Но этот вопрос задавать было уже некому. Громоздкая фигура, которая мерещилась ему поблизости, давно потеряла последние очертания и лишь условно оставалась объектом, скорее каким-то сгустком тяготения. Теперь исчезло и оно.
А приступ, им пережитый, все-таки не был ни сном, ни работой воображения, у него до сих пор тряслись руки, и желудок рассылал по всему телу противоречивые сигналы о положении в пространстве, как после обморока или чрезмерной выпивки. Не было никаких сомнений, что это как-то связано с работой. Но что именно послужило толчком, какие усилия или действия ввергли его в это состояние, оставалось неизвестным.

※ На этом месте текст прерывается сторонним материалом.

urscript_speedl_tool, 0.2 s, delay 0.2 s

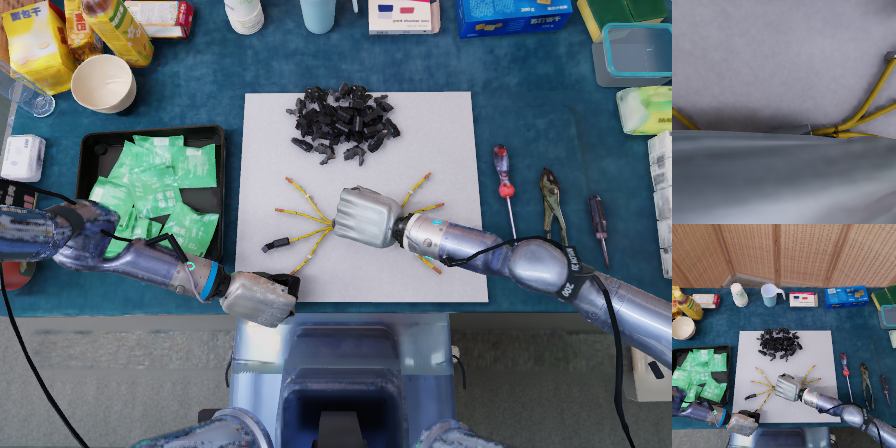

Оно было отнюдь не привлекательным. При всей серьезности его намерений воспользоваться архаической историей, помещавшейся на границе бытия, для более пристального изучения этой границы, он рассчитывал все-таки на мысленный, в лучшем случае духовный процесс, не предполагающий физиологических трансформаций. Хотя на окраине сознания возникала иногда не слишком ясная мысль о том, что разрешение истории может неким свободным движением вытолкнуть его из жизни, не приносившей более радости.
Но до разрешения было еще далеко, а этот последний опыт отводил работе лишь вспомогательную функцию без всякой зависимости от завершения. К такому прямому бездорожью он готов не был. Наступившее облегчение - пришло ли оно извне или было результатом его собственных усилий - принесло с собой неожиданное чувство стыда, будто он прошел мимо чьего-то унижения, не ответил на призыв о помощи, естественному развитию событий предпочел… Чему же, собственно, было отдано предпочтение?